Authors: Monica Dickens
It was no doubt a charitable idea, besides being a good advertisement for soap, but Christine sometimes found it quite embarrassing to listen to the tales of woe told by these âwonderful people'. Anyone who came to the microphone was automatically a wonderful person. Everyone was buddies and bursting with the milk of human kindness, but the plight of the wonderful people, telling their stories of crippling and ruin and sudden death for the sport of listeners, was reminiscent of the freak at a circus, exploiting his misfortunes for cash. Once a woman who had lost a husband in the last war and two sons in Korea broke down and had to be led away, and a man whose wife had died having their fifth baby sobbed right into the microphone and got the biggest applause of all.
It was all very embarrassing. Worse still when the unfortunates could not answer the question and had to trail back to Kokomo, Indiana, or Gallipolis, Ohio, with the fare wasted and the glittering prize unwon. If you could be very pathetic, however, a listener might call up the studio and offer to give you a piano or a half share in a garage or your fare to the sanatorium where your wife languished. That was very, very wonderful, and all the announcers got madly excited and handed out bars of soap all round. Christine often thought that if the benefactors had money to spare for plausible unknowns it might have been better to help their family or friends nearer home.
Better perhaps, but not so spectacular, for if charity began at home the listening millions would not hear about it, and be softened up for soap buying.
Whatever Christine felt about the programme, she always had to listen to it while she pushed her vacuum cleaner or watered her plants, much as one is impelled to stop and watch a street accident. When it was over she switched off the radio, made sure that she had her keys in her bag, for she had locked herself out more than once and had to take a taxi to Vinson's office, and went out to do her shopping.
It was a quarter of an hour's walk to the shops. Down a hill, under a railway bridge where there was often a puddle of
muddy water which cars splashed on to your stockings as they sped unheeding by, and up a winding hill on the other side, past house after little suburban house with awnings on the windows and cutely planted evergreens and sometimes a light by the gate made like a miniature street lamp.
One of the houses had a lamp held aloft by a plaster statue of a dwarf dressed as a jockey. He was fastened to the gatepost by a stout chain and padlock, although Christine did not think he was in any danger of being stolen.
Some of the houses had the owners' names painted on little white boards and stuck into the front lawn like Keep-off-the-Grass notices. It was always the people with the oddest names who had them planted there in bravado, as if to show that they were not ashamed of them.
The shopping centre, when she reached it, was all that she could wish for. There was a Woolworth's, and a hardware store that sold every kind of nail the world had ever made, a florist where she bought her plants, a drugstore with a soda fountain where she treated herself to banana splits, until Vinson told her she was getting fatter, and finally the supermarket, which she did not think she would ever cease to enjoy, however long she lived in America.

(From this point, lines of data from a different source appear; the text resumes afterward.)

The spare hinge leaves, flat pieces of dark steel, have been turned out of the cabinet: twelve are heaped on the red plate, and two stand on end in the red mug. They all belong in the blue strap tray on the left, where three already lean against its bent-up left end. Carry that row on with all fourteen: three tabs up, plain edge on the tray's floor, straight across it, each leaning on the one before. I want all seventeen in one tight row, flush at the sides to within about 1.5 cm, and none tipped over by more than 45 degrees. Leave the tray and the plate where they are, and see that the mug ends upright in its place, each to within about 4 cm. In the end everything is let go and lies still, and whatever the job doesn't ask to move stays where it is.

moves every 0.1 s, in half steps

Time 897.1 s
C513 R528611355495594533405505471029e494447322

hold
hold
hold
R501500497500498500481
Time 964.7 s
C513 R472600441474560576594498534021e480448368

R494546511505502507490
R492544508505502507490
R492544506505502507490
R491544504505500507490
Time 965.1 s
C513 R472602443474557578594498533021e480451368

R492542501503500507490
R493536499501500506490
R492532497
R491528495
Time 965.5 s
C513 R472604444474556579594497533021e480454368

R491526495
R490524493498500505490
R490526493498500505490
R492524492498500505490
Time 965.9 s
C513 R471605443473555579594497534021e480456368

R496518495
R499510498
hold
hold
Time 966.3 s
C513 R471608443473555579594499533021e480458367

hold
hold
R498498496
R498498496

The supermarket has become one of the natural phenomena of American life. It would be a small and backward village indeed that did not have one. Children are brought up to it and never know the friendly tea and biscuit smell of a corner grocery. No one stops any more to think how wonderful it is, but to anyone fresh from post-war England the supermarket is a marvel, a cornucopia of the world's riches.
The first time Christine ventured into her local supermarket she thought she was in heaven. She took her little wire basket on wheels and pushed it round, gaping at the thousands of tins on the shelves, at the vegetables freshly washed and wrapped in cellophane, the deep-freeze locker where you could get whole meals all ready to be thawed out and eaten, and the butcher's glass-fronted refrigerator, which was a jewel case of pork chops, lamb chops, legs of veal, breasts of chicken and crimson rounds of the kind of steaks Christine had long since forgotten.
In England, when you see something unusual on the grocer's
shelves, you buy it even if you do not need it at the moment, because it may never appear again. It took Christine a little time to drop this habit. She kept seeing things that she had craved for years, and she bought so much that she could hardly carry it home, and then had no room for all the tins in her small kitchen.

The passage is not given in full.